On vendorizing - bitprophet.org

On what?

Vendorizing. Including dependencies inside your own source tree as if they were part of your application. Also known as ‘bundling’, ‘omnibus’ etc. I’m going to be talking about Python software specifically, but it’s a general problem.

I’m weighing the pros and cons of vendorizing vs relying on externally-installed libraries, as I don’t see a strong consensus on the topic – and am curious what others with different experiences and use cases have to say.

Why are you writing this?

Here’s the problem sparking this discussion:

Invoke (under development) needs the Fluidity library to operate, and relies¹ on a feature added in version 0.2.1.
Unfortunately, Fluidity 0.2.1 was never actually released or tagged so we can’t simply tell our setup.py to require fluidity-sm==0.2.1 or even rely on a tag-tarball reference.
That leaves us with the following options:
- Wait for upstream to comply and fix the packaging problem.
  - This removes control over our own release schedule, which is unacceptable.
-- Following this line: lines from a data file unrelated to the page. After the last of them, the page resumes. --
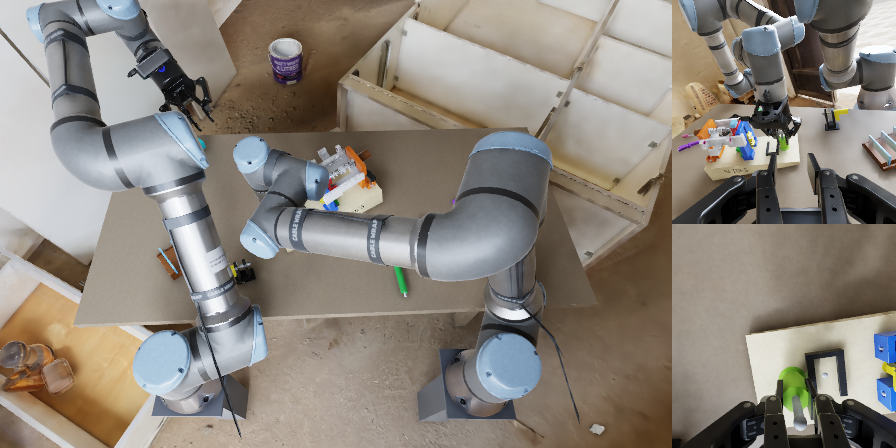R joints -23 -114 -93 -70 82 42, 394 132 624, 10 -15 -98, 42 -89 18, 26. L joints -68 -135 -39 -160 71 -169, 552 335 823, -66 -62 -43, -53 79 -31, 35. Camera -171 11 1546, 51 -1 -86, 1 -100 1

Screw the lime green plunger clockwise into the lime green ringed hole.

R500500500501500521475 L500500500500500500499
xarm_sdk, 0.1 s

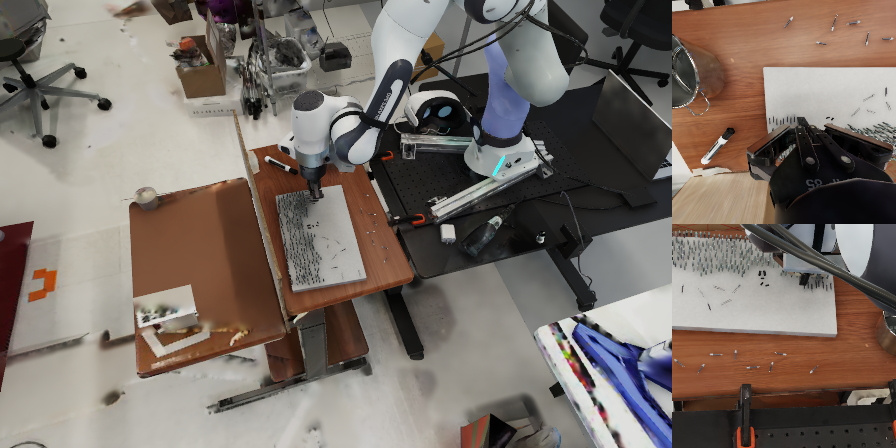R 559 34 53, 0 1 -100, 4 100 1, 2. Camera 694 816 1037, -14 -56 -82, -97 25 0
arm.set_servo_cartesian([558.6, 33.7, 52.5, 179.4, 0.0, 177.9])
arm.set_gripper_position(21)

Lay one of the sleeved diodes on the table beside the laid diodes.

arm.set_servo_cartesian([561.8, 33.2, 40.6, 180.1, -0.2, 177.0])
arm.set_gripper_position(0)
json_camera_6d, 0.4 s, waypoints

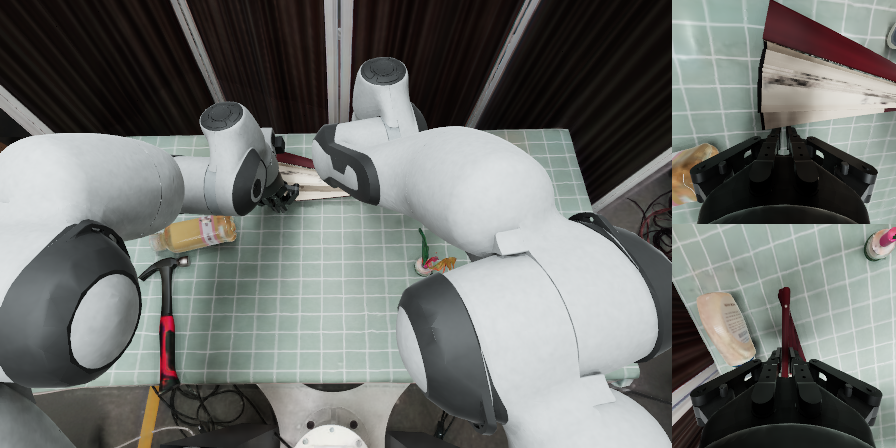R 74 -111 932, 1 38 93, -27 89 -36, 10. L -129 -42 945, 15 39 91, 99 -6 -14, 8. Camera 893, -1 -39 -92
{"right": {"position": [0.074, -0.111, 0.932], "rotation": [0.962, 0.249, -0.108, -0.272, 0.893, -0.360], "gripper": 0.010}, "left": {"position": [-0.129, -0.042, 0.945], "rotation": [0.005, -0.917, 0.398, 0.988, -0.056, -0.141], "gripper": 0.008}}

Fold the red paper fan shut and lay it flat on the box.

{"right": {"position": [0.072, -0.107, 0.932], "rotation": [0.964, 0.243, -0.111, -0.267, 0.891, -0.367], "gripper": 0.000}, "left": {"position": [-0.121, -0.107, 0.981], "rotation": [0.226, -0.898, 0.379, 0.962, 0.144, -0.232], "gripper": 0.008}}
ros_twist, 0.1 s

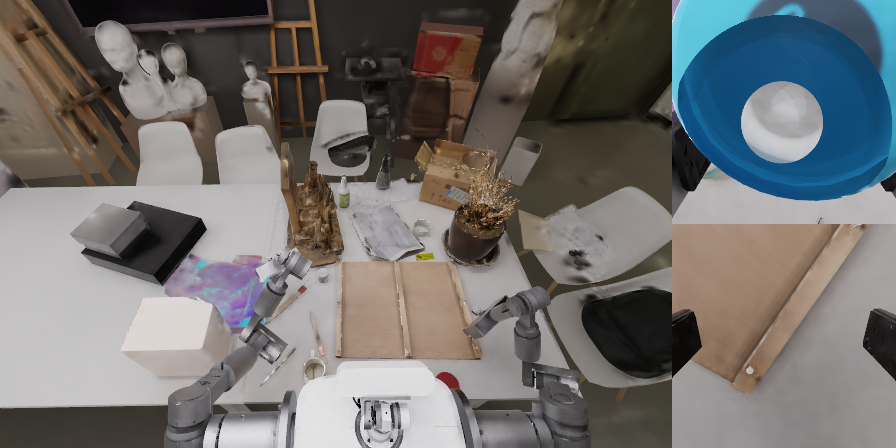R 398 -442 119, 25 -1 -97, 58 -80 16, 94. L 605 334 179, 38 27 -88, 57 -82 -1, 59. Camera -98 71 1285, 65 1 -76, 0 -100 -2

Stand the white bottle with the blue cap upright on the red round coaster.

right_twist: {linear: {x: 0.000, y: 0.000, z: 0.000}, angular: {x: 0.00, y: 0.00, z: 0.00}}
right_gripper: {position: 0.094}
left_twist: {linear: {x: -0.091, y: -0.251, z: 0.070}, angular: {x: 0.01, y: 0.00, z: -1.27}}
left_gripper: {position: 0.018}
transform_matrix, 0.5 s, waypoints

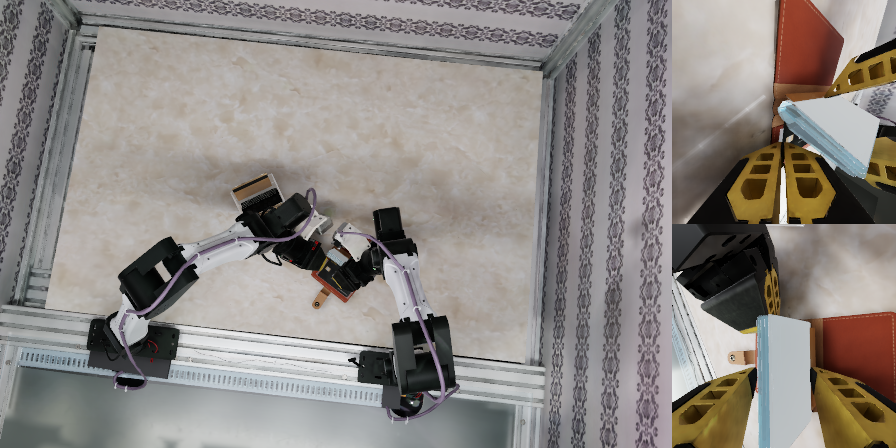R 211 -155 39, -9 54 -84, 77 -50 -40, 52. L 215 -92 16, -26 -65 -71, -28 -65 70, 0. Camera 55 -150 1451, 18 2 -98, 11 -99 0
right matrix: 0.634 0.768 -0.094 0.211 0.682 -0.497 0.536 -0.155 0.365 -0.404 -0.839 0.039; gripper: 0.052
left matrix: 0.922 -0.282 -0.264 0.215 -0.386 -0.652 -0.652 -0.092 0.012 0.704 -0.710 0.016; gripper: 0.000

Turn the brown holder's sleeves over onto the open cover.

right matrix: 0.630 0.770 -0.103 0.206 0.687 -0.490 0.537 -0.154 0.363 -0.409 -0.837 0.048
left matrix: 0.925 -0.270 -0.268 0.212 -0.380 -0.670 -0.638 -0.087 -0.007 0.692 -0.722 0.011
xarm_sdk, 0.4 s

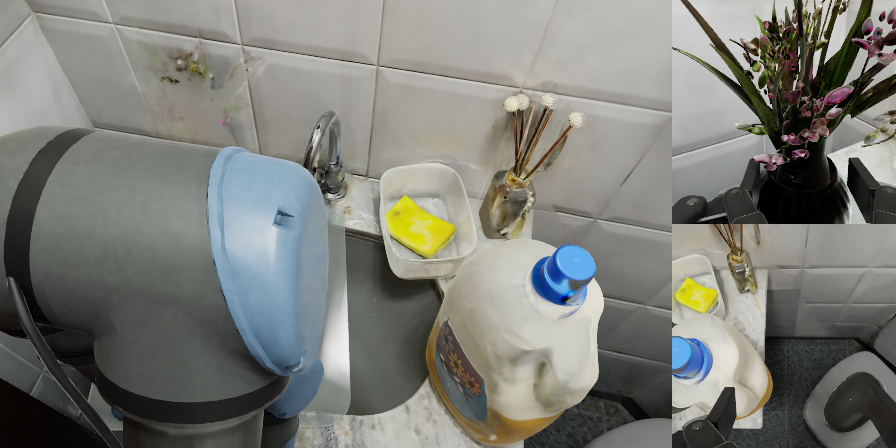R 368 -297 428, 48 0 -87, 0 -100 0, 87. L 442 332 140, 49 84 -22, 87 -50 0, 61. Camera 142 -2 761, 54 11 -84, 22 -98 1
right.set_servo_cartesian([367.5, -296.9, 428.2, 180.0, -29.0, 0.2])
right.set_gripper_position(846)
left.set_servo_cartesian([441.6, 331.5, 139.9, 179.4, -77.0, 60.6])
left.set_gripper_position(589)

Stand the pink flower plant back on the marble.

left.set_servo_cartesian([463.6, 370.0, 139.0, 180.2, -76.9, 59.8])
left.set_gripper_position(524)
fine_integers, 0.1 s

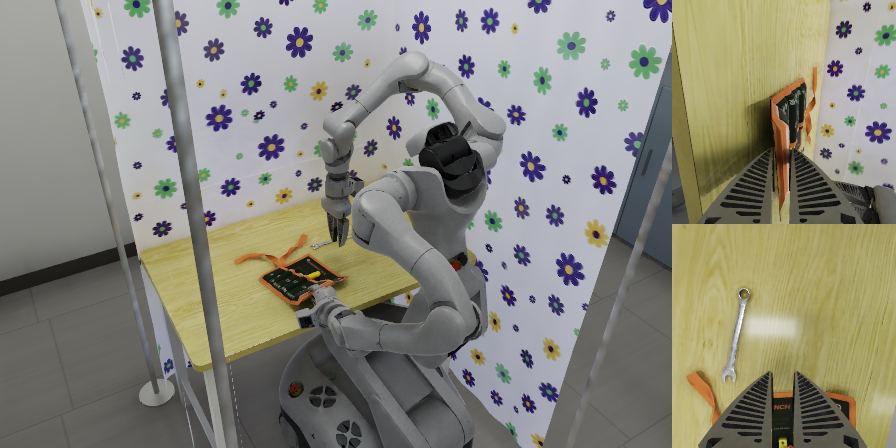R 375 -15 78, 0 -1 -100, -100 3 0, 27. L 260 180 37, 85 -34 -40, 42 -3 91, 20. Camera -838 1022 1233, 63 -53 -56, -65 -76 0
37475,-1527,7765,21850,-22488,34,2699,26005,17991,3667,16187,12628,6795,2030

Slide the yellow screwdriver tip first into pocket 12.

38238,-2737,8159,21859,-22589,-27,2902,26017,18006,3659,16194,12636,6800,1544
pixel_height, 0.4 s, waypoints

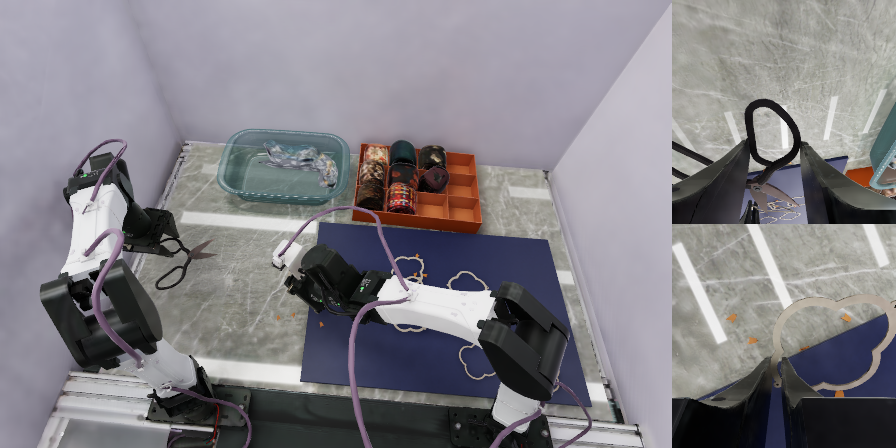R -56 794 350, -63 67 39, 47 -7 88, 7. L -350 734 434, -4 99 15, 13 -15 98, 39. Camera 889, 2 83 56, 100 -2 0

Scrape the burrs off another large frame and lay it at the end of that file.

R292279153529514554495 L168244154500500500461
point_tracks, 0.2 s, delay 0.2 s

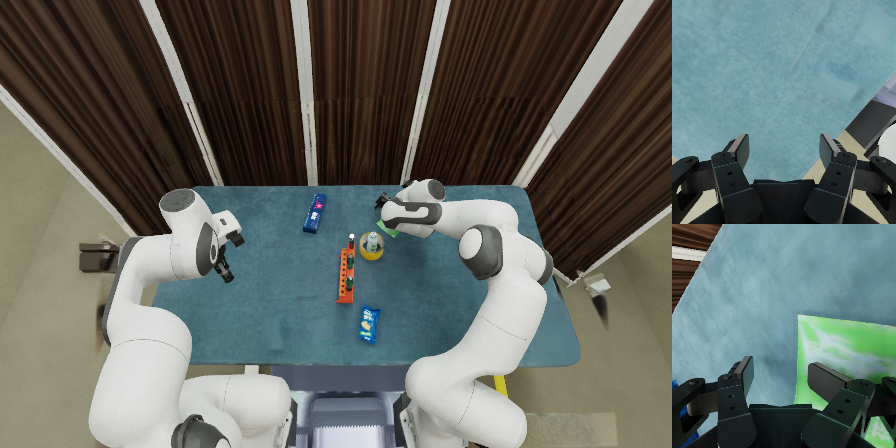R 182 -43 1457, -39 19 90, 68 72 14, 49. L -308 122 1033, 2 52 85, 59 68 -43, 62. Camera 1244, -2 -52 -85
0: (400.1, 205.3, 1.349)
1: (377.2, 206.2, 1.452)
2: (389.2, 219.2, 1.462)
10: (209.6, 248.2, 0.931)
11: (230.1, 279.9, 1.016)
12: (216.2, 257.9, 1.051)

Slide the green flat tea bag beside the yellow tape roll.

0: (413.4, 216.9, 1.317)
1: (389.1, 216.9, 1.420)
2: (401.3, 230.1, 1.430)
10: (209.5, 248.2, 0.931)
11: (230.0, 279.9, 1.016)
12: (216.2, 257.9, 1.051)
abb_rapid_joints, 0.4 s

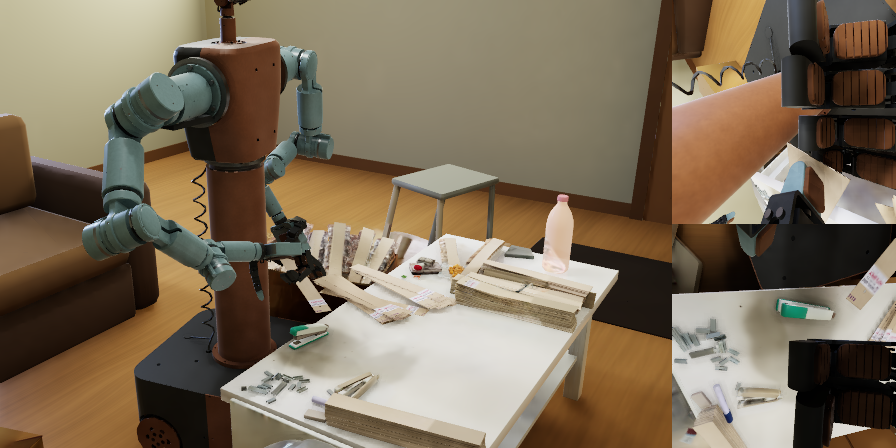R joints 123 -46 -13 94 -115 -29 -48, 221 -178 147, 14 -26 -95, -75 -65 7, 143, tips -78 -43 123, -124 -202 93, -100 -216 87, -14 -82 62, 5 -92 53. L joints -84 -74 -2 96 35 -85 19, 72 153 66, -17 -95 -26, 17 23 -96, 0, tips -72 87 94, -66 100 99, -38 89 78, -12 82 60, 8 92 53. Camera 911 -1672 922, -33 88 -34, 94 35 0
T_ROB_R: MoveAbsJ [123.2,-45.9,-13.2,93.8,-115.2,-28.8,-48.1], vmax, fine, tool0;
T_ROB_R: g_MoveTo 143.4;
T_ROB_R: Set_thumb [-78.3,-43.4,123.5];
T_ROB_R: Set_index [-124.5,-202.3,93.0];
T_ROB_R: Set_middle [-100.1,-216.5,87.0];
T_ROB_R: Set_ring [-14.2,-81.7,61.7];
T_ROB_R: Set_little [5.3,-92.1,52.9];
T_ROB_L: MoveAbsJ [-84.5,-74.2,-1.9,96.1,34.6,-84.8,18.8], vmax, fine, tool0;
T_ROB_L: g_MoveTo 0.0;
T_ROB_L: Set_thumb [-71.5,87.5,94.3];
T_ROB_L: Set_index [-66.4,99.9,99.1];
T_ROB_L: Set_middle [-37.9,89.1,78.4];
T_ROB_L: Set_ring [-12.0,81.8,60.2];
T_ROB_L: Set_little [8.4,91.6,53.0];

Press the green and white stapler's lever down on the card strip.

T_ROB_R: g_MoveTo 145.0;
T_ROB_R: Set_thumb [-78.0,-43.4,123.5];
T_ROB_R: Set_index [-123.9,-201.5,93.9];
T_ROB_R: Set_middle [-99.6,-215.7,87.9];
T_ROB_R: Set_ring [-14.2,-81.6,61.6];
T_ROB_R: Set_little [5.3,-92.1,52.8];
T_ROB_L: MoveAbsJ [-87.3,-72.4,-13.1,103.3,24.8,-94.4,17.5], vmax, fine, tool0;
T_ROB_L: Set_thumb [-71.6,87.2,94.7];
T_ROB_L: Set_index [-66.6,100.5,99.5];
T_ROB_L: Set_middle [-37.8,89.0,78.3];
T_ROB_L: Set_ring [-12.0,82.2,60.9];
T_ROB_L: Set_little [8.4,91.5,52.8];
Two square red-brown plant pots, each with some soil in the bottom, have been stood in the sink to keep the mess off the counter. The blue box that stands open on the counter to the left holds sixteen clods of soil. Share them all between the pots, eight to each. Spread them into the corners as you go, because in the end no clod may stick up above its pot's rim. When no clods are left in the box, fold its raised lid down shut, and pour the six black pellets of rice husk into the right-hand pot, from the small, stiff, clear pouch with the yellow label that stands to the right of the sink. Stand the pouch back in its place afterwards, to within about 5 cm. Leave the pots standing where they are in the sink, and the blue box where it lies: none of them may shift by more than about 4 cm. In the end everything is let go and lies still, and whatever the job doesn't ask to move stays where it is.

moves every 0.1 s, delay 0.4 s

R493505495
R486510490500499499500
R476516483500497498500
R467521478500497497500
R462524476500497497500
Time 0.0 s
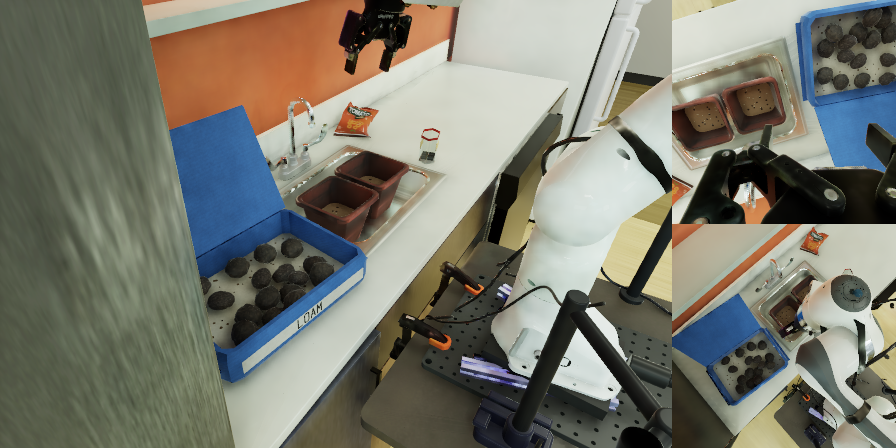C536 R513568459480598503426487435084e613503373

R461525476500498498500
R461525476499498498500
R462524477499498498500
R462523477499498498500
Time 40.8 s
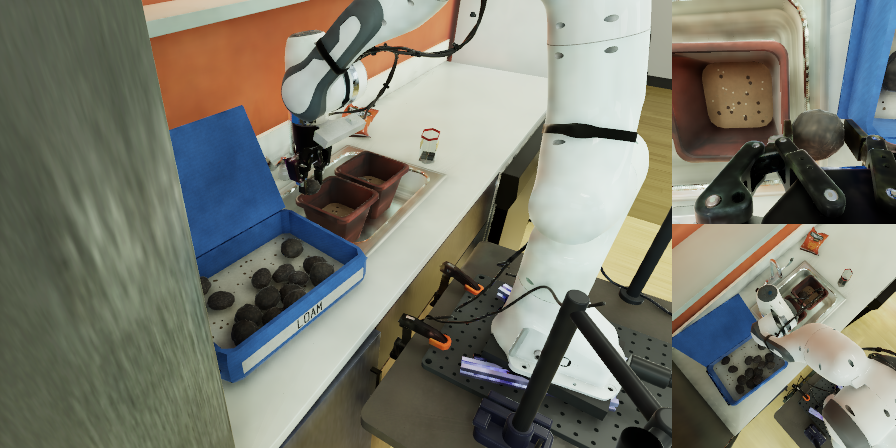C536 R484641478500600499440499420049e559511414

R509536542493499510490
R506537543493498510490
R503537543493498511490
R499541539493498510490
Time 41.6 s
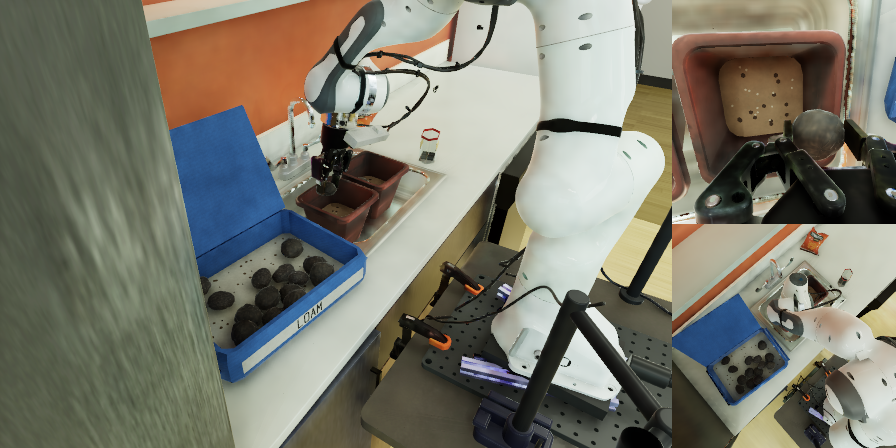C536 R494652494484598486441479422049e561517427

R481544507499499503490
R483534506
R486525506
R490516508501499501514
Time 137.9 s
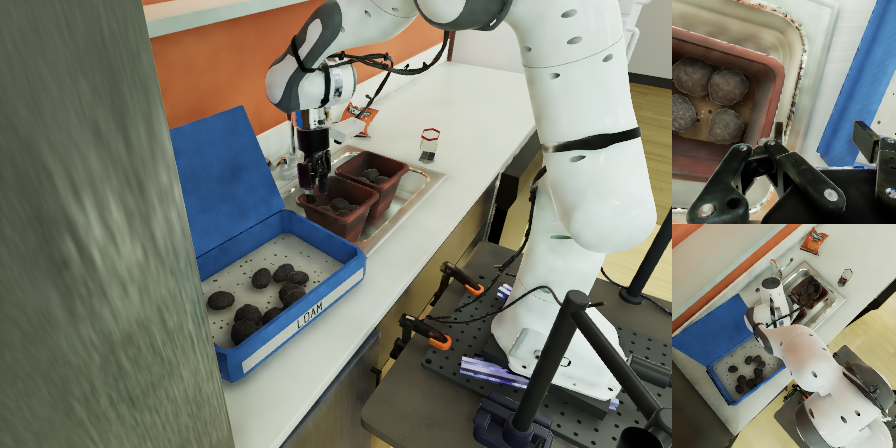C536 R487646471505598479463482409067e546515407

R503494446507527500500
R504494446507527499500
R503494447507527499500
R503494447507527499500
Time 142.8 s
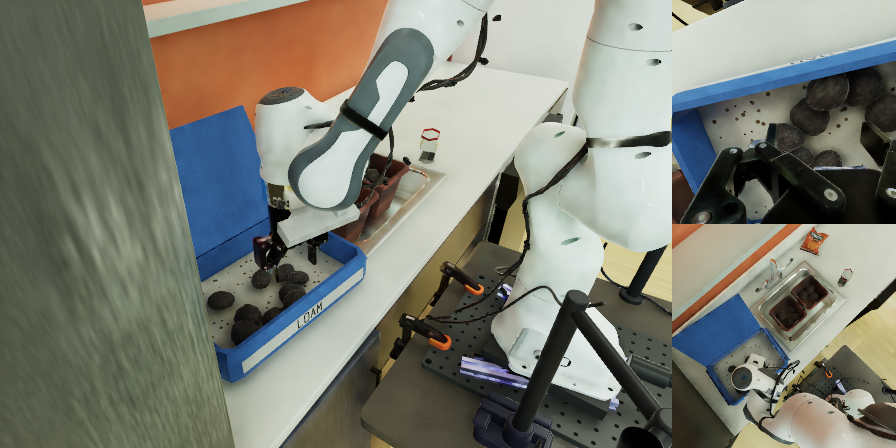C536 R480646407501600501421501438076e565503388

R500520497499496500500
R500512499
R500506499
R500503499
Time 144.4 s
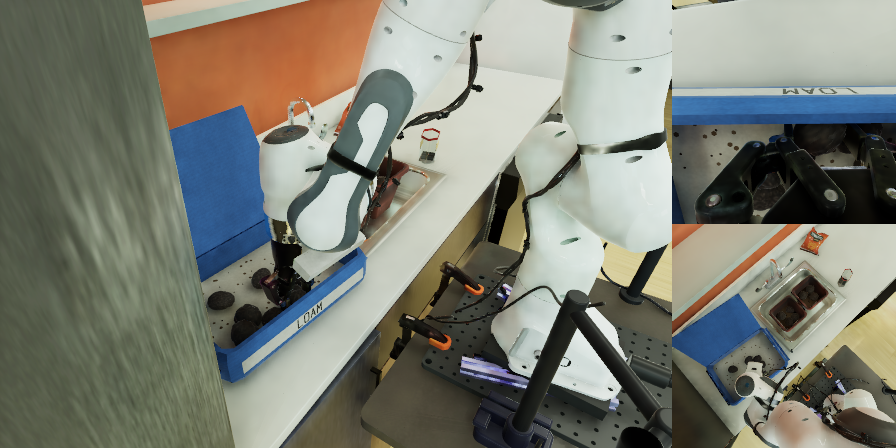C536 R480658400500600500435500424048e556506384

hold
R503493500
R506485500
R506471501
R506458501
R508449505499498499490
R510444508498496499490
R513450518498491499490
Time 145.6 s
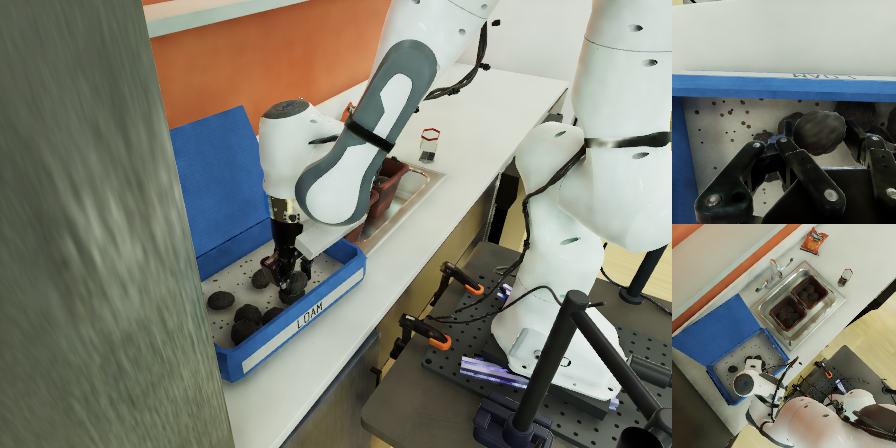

As OSS authors ourselves, we sympathize with the “real life & the day job take priority” angle, but have to look out for our own interests.
- Fork and release our own package on PyPI as e.g. fluidity-invoke.
  - This works, but has many the drawbacks of the vendorizing option and offers few of the benefits.
  - It also confuses things re: project ownership and who should receive/act on bug reports. Users new to the space might focus on your fork instead of upstream, forcing you to either handle their problems, or redirect them.
- Keep a copy of Fluidity inside the Invoke source tree.
  - The option under discussion – read on!

What’s at stake?

Distributing software tends to involve the following concerns, many (but not all) of which relate strongly to the question of vendorizing:

Ease of installation
Dependency clashes when installed
Dealing with poorly packaged dependencies

Let’s take these one at a time.

Ease of installation

Every dependency a project has is an opportunity for installation to go wrong – disappearing download locations (PyPI or otherwise), broken setup.py files, non-Python requirements like a C compiler or version control tool, etc.

This is exacerbated for newbies who have no recourse when problems crop up, unlike power users who might know to e.g. slap on -M to pip to get mirror support, or already have a build toolchain installed.

Vendorizing doesn’t solve the problem for C extensions, but it wraps up almost everything else. If the user was able to obtain your software, they have everything needed to run it.

Dependency clashes

In general

Imagine your library depends on sub-library foo but only works with versions 1.2 and above. Or maybe it works with 1.0 and up, but 1.1 had a buggy setup.py that was never fixed, so now you only support 1.0 and 1.2+. (Point being: this can get complicated.)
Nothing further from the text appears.